Его голос становится низким, почти вибрирующим.
— Держи руки при себе, — говорит Канеки, желая хоть как-то уклониться от того, что — он знает, — последует дальше. От того, как реагирует на этот голос собственное тело. Но его не слушают. И не слушали. Никогда.
— Зачем? Ты же любишь... так. И так, — почти мурлычет тот, «другой» Канеки, небрежно оглаживая бедра Канеки сквозь ткань. — А еще, — прикусывая ухо и обводя внутри языком, — вот так.
Эта сволочь знает, что и как именно ему нравится, ведь он тоже — Канеки.
— Заткнись и оставь меня в покое.
Тот лишь смеется. Канеки морщится: этот навязчивый смех, кажется, проникает прямо в мозг, минуя все защитные барьеры.
— Ни за что.
Колени предательски подгибаются; чтобы удержаться на ногах, приходится облокотиться на стену... Точнее, пришлось бы — его перехватывают, заставляя опереться на чужую грудь. Чужие горячие руки обхватывают с обеих сторон, так, что захочешь — не вырвешься. Левой двойник пробирается под рубашку, царапая кожу черными ногтями; правая в это время скользит по животу. Лениво обводит пупок, подбирается под резинку штанов и дальше. Глубже. Канеки хочет вырваться, но может только хрипло и часто дышать, как загнанное животное.

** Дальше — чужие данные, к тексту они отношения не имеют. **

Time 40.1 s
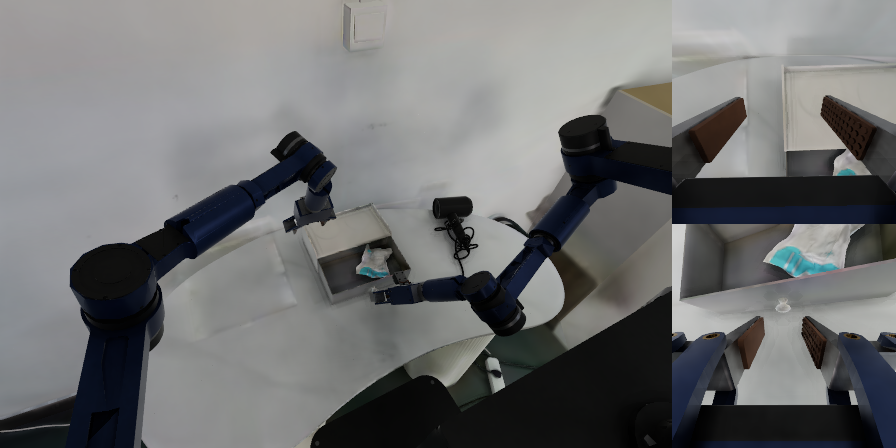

А когда чужие пальцы жестко сжимают его внизу, не остается даже дыхания. Канеки выгибается, пытаясь отстраниться и, одновременно, прижаться еще теснее. Ближе. Сильнее. Влиться под кожу, прямо в вены, впитать запах и смеяться так же, как смеется тот, другой. Даже если это означает потерять самого себя. Снова.

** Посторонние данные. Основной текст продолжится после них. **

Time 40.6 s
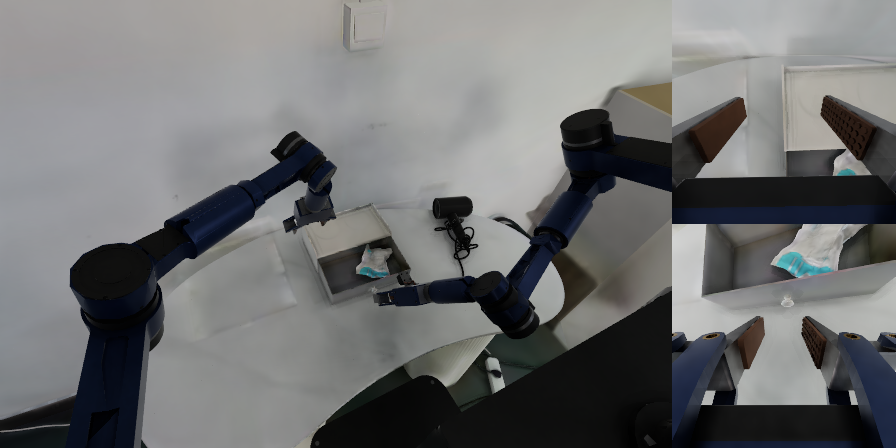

Мысль смешит, и Канеки фыркает — раз, другой, третий, прежде чем согнуться почти напополам в приступе истерического хохота. Ведь нет ничего глупее, чем удерживать уже сорванную пружину, рано или поздно она все равно ударит.

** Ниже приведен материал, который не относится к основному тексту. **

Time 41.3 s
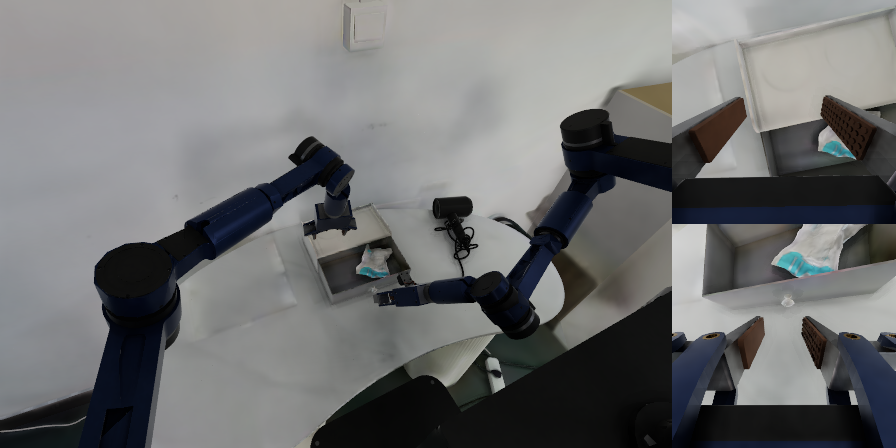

Когда двойник кусает его за шею, в Канеки что-то меняется. Он больше не чувствует страха, стыда или обреченности. Словно их попросту выключили. А может, — думает он, возвращая должок и прикусывая того, другого Канеки за свою — или все-таки чужую? — ладонь, их и не было никогда.
Он слышит рядом сорванный выдох и вгрызается еще сильнее. Разошедшаяся под зубами кожа заполняет рот горячим и красным. Канеки слизывает с губ металл с привкусом соли. Если нет боли, то, наверное, и рука была все-таки не его? Хотя, какая теперь разница...
— Вкусно? — довольно хмыкают рядом; Канеки поднимает взгляд, встречаясь глазами с двойником; алый зрачок на фоне слепящей тьмы гипнотизирует и манит, затягивая в омут, обещая все глубины ада — и наслаждения.
Разницы действительно нет.
— Хочешь, я покажу тебе больше?
Канеки ничего не отвечает, только ухмыляется. Его полная крови улыбка, должно быть, выглядит пугающей, но двойнику явно нравится.
— Хороший мальчик, — шепчет он, подбираясь еще ближе, затем протягивает руку и сжимает открытое белое горло, впиваясь пальцами в позвонки; Канеки отвечает ему тем же. Боль немного отрезвляет — но лишь настолько, чтобы почувствовать в ней скрытые ранее оттенки удовольствия.
Больше не сдерживаясь, он целует бледные, приоткрытые в попытке вдохнуть чужие губы, и эта кровь кажется ему слаще самого сладкого яда.
Канеки думает, что, возможно, они оба безумны. Но все равно наслаждается этим.